Overall, Government Computers should not be off-the-shelf models, but cusomized for security. We keep trying to use off-the-shelf and continue to have off-the-shelf problems. Establish a system of closed-house computers and have closed-house problems which enable security to identify faster the breaches and weaknesses of the system, allowing it to work faster and more secure.
Kevin MW Hughes
Why can’t we all just get along?
How about banning pencils and pens, so we can only compromise security to the point that we can remember anything? This is the same organization that had bunches of us making paper airplanes in order to show us how an assembly line worked (no kidding-Lean Sigma 6-right?) and has an Acquisitions Course that starts out teaching arithametic (“what does the “+” sign mean?-no kiddding) The only solution is for the DoD to get a little bit smart or just go back to technology they are comfortable with-like the flintlock musket. And why, to begin with, are all teh DoD systems hooked into one system? Why can’t we have local cell networks that handle low security traffic without al the BS? If that gets breched, so what? By the time we find out about it, the Russians will find out about it, too-“Who cares about this?’ sort of thing. Let teh Top Secret boys have their own network and ban anything they want from it.

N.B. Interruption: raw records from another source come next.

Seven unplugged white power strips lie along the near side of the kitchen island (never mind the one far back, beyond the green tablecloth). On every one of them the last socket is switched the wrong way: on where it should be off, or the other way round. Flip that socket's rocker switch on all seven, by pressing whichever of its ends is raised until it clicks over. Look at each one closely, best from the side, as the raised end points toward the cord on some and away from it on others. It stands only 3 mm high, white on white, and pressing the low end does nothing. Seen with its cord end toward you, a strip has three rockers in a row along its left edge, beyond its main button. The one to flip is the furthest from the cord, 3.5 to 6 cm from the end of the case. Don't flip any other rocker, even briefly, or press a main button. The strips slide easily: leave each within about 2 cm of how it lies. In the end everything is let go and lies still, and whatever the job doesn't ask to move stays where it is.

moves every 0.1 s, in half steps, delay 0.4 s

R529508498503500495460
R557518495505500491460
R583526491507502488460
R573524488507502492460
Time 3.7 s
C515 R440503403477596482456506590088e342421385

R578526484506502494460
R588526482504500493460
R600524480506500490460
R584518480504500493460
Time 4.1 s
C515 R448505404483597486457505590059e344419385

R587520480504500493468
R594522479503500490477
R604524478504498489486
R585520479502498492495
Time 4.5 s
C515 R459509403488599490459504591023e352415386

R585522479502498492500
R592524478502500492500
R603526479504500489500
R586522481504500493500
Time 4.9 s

So, Russian or Chinese hackers manage to breach the Pentagon and so they ban thumbdrives for all DoD? Ever occur tothem, that their firewalls just ain’t that good?
Problem is that folks use thumb drives to transfer files from unclassified computers to classified computers (against the rules but folks do it anyway) and they carry virus upstream with the files. Until scanners can be modifed to scan USB devices before allowing a connection they will be a hazard.